LA ARMADURA DE DIOS
Su fiesta es el 17 de Octubre
¡Oh Señor! A quien ingrato he ofendido, y misericordioso habéis dilatado el castigo que merecían tantas culpas, poned el colmo a tantas bondades: lavad mi alma con la sangre y agua preciosísimas que brotan de vuestro Costado; borrad esas manchas que la afean y ofenden vuestra mirada amorosa. Las lloro con todo mi corazón, y más quisiera haber muerto en la lucha por conservar vuestro amor y vuestra gracia, que haberos ofendido. Perdonadme, Jesús mío, lavadme y quedaré más blanco que la nieve; cread en mí un corazón nuevo y será todo para Vos.
Amén.
Oración
Adorable Trinidad, os damos gracias por todos los favores con que os dignasteis enriquecer a vuestra sierva la Bienaventurada Margarita María, y por intercesión de la misma os pedimos las gracias que deseamos conseguir en esta Novena.
Padre Eterno, yo os ofrezco el Corazón de Jesús, vuestro Hijo muy amado, como se os ofrece El mismo en sacrificio. Recibid por mí esta ofrenda juntamente con todos los afectos y movimientos de ese Corazón Sagrado.

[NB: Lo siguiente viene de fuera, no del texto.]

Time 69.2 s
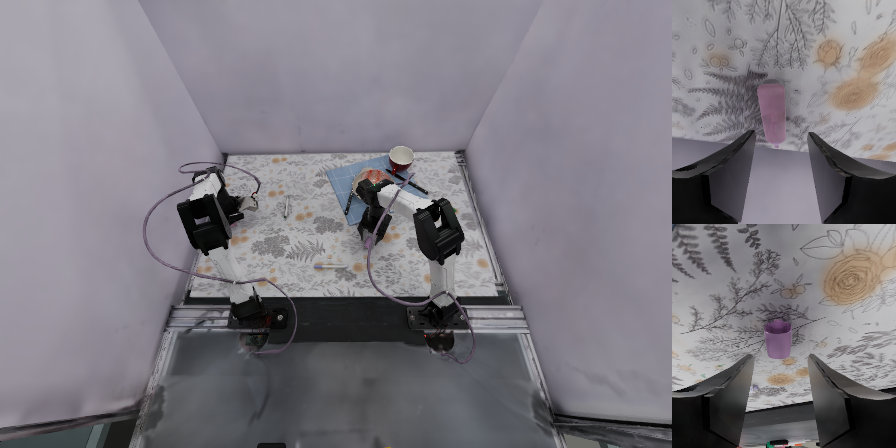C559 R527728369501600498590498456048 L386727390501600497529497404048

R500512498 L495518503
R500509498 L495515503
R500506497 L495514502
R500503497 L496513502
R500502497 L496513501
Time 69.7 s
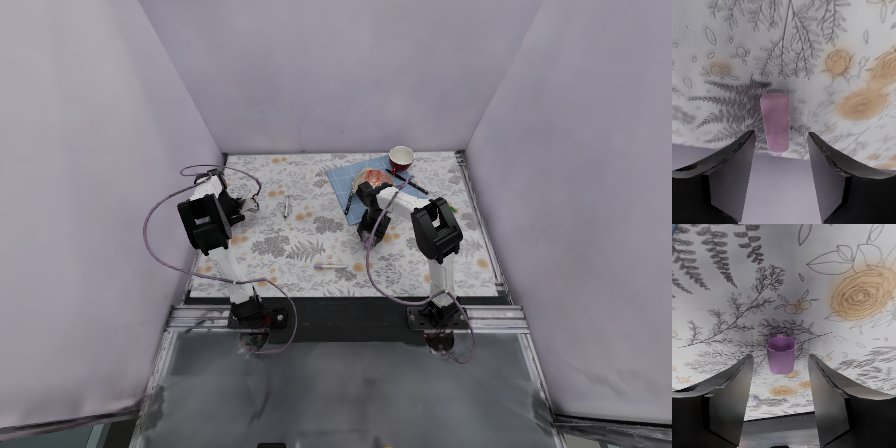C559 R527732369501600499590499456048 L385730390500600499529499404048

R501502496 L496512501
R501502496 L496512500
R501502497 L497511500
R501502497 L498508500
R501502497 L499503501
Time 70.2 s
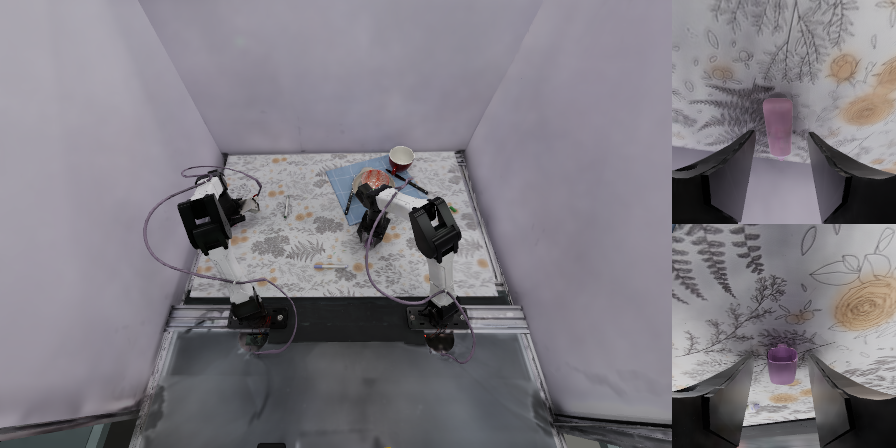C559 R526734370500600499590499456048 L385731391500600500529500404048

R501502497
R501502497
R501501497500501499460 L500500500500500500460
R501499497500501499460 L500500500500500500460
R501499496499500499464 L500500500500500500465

Son todos míos, puesto que se inmola por mí, y no deseo tener en adelante más deseos que los suyos. Recibidlos en satisfacción de mis pecados y en acción de gracias por todos vuestros beneficios. Recibidlos para que por sus méritos nos concedáis a todos las gracias que necesitamos durante la vida y especialmente la gracia de la perseverancia final. Recibidlos como otros tantos actos de amor, de adoración y de alabanza que ofrecemos a vuestra divina Majestad, porque sólo por el Corazón de Jesús sois honrado y glorificado dignamente.
Amén.
DÍA OCTAVO
¡Oh Bienaventurada Margarita María, que por tu fidelidad a la gracia llegaste a la más alta y heroica santidad! Compadécete de mí inconstancia y consígueme que yo comprenda bien que, de ser fiel y dócil a la gracia, depende mí santificación y mi felicidad eterna. Alcánzame también lo que tanto deseo si es para gloria de Dios y bien de mi alma. Amén.
Pater, Ave y Gloria
Lectura sacada de los escritos de la Santa
Un viernes, durante la Santa Misa, sentí un gran deseo de honrar los sufrimientos de mí Divino Esposo crucificado. Entonces me respondió con mucho amor que deseaba que todos los viernes le adorase treinta y tres veces en el árbol de la Cruz, que es el trono de su misericordia, postrándose humildemente a sus pies y procurando mantenerme en las mismas disposiciones en que se encontraba la Santísima Virgen en el tiempo de su Pasión; ofreciendo todo esto al Padre Eterno, junto con los padecimientos de su Divino Hijo, para pedirle la conversación de los corazones endurecidos. A todos aquellos que fueren fieles a esta práctica les será favorable en la hora de su muerte.
Otra vez, me enseñó tres disposiciones que convendría llevásemos a los tres ejercicios más importantes que tenemos.
El primero la Santa Misa, que debería oír en las disposiciones en que se hallaba la Santísima Virgen el pie de la Cruz.
El segundo, la Sagrada Comunión, que debía ofrecerle en las disposiciones en que estaba esta Señora en el momento de la Encarnación, procurando penetrar en ellos lo más que me fuese posible, pidiéndolas por su intercesión, y diciendo con ella: “He aquí la esclava del Señor”.
El tercero, la Oración; debía ofrecer las disposiciones de la Santísima Virgen cuando fue presentada en el Templo. (Vida, escrita por los contemporáneos)
(Carta)
Consejo Práctico de la Santa
“Cuando sintáis turbado vuestro corazón por alguna contrariedad o humillación decid con frecuencia: Dulzura del Corazón de Jesús, pacificad mi corazón”.
Se pide la gracia que se desea alcanzar.
V. Ruega por nosotros Santa Margarita María.
R. Para que seamos dignos de alcanzar las promesas de Nuestro Señor Jesucristo.
Amén.
Oración
¡Oh Dios que por una bondad inefable quisisteis manifestar a los hombres los inmensos bienes que en tiempo y eternidad conseguirán por la devoción al Corazón de Jesucristo vuestro Divino Hijo, y os valisteis de vuestra sierva Santa Margarita María para darlo a conocer; os suplico me concedáis por su intercesión que yo la practique amando y desagraviando al Corazón Divino, para que sirviéndoos fielmente durante mi vida, logre poseeros en la bienaventuranza, donde vivís y reináis con el Hijo y el Espíritu Santo por los siglos de los siglos.